I'm a postdoc and a guy who used to be a part of our group dropped by today and said repeatedly that he wanted to collaborate with me and that he's too busy with other commitments to do any work. I suggested a project where he could write up some of his recent experiences in the area (I know of a publication that did something similar to this that we could use as a framework and am working with another man in our group on this), and he had no interest in that saying instead he was more interested in the data analysis I'm doing.
The message I got was "I don't have time to do anything, but I want to be a co-author". He was "generous" enough to say he "doesn't need to be the first or second author".
How would you handle that?
During my PhD I had one of my supervisor's former students do this to me. He got 3 publications out of me, which he didn't understand well enough to present at a conference (he insisted that I create slides for him and write a word-for-word script for him to deliver - the conference was in his area of the world).
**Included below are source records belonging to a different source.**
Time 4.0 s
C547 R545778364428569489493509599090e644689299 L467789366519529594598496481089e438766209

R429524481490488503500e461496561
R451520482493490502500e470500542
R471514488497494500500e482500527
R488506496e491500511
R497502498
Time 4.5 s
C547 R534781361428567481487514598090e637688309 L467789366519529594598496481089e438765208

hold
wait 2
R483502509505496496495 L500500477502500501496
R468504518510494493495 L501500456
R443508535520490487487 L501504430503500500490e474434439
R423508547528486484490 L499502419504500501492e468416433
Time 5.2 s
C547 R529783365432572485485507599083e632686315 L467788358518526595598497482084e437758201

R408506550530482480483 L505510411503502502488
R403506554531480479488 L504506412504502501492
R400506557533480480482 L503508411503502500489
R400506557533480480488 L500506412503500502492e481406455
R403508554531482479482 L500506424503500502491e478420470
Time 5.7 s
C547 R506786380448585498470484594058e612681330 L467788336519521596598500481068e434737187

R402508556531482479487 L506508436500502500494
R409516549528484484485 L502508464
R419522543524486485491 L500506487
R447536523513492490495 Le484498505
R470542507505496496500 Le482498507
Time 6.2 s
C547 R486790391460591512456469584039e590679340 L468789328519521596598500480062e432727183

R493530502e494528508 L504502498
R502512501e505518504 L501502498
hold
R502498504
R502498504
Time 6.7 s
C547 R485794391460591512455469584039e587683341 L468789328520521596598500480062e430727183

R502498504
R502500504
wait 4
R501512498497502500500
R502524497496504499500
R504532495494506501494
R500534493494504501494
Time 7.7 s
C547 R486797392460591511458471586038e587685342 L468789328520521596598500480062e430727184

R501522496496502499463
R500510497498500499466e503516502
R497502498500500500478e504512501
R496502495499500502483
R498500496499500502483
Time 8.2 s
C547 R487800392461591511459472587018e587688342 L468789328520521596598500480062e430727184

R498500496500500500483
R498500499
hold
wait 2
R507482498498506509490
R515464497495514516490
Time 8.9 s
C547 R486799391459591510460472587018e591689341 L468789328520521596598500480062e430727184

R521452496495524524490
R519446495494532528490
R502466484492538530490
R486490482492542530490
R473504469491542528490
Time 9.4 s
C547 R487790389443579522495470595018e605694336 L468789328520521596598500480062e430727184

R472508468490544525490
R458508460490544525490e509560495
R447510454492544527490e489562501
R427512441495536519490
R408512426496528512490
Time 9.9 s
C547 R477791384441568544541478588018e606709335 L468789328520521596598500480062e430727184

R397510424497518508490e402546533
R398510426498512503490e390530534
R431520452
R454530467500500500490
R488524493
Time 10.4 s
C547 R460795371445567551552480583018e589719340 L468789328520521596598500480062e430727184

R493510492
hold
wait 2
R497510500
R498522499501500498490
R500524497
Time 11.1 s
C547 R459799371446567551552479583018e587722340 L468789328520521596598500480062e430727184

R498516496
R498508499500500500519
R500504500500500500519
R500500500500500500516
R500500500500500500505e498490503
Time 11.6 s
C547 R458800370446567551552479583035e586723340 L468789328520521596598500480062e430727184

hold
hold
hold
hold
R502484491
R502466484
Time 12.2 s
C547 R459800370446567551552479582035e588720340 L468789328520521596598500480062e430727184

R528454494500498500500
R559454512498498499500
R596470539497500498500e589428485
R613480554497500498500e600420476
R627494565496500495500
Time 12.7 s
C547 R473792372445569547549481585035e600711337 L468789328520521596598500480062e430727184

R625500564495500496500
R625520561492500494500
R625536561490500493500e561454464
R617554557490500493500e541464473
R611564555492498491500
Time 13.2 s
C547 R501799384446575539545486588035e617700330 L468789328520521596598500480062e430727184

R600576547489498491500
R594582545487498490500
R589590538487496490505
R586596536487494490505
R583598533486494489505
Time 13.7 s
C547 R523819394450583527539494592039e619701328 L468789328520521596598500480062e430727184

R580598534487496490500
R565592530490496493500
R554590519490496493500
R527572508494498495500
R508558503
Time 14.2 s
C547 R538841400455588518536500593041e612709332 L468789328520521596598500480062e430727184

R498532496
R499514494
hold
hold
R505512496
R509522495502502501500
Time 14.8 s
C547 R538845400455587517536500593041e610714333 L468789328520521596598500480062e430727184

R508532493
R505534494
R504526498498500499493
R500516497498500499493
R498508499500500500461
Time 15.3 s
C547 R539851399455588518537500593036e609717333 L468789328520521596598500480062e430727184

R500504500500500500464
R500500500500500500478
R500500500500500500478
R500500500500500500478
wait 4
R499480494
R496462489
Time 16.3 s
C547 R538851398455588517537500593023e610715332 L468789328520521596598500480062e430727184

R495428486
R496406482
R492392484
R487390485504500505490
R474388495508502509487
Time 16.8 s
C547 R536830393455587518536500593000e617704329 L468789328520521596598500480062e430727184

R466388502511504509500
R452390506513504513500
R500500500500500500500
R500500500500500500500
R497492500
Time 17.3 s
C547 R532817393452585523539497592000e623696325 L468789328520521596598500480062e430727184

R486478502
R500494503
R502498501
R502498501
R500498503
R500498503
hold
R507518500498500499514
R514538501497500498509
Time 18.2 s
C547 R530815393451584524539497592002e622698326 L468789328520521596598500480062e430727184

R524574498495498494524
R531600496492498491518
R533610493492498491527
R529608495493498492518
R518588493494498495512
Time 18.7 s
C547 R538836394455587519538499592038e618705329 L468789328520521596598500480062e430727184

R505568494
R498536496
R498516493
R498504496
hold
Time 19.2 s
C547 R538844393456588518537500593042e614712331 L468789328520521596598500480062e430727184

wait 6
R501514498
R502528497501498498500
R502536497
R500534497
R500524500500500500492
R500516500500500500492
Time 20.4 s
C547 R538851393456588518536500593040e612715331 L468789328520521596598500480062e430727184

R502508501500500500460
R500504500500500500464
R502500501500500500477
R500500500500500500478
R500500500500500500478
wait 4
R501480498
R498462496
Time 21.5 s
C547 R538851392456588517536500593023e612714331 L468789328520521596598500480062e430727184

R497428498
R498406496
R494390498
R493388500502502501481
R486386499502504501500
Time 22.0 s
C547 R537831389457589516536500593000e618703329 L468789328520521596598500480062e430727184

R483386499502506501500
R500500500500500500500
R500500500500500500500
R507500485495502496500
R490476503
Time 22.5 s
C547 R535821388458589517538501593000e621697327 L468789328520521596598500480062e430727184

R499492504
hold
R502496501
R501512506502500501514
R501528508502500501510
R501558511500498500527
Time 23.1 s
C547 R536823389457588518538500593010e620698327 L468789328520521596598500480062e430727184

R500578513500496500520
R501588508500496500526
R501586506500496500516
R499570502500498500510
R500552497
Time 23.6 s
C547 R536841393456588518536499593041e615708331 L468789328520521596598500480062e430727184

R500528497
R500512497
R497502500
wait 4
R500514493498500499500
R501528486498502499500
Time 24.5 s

I eventually put my foot down and refused to have him as a co-author again (my supervisor was pushing to put his name on a 4th publication, I think she wanted to help him get tenure and / or was repaying some debt to him with my work).
I don't want to spend time trying to defend my work from people who didn't contribute putting their names on it, but I'm not sure the best way to get rid of him. My PI thinks quite highly of him.
I'm going out with my PI casually for dinner tomorrow and am planning to bring this up and ask him to be explicit about his authorship policy (my PI reserves the right to determine authorship of work from our lab). I don't want to seem whiny, but also don't want to spend time / energy worrying about this.
Am I overly anxious about this? Maybe it doesn't really matter as long as I'm the first author? If that's the case, I'm tempted to just put everyone I know on it (I don't want to reward this guy for being obnoxious).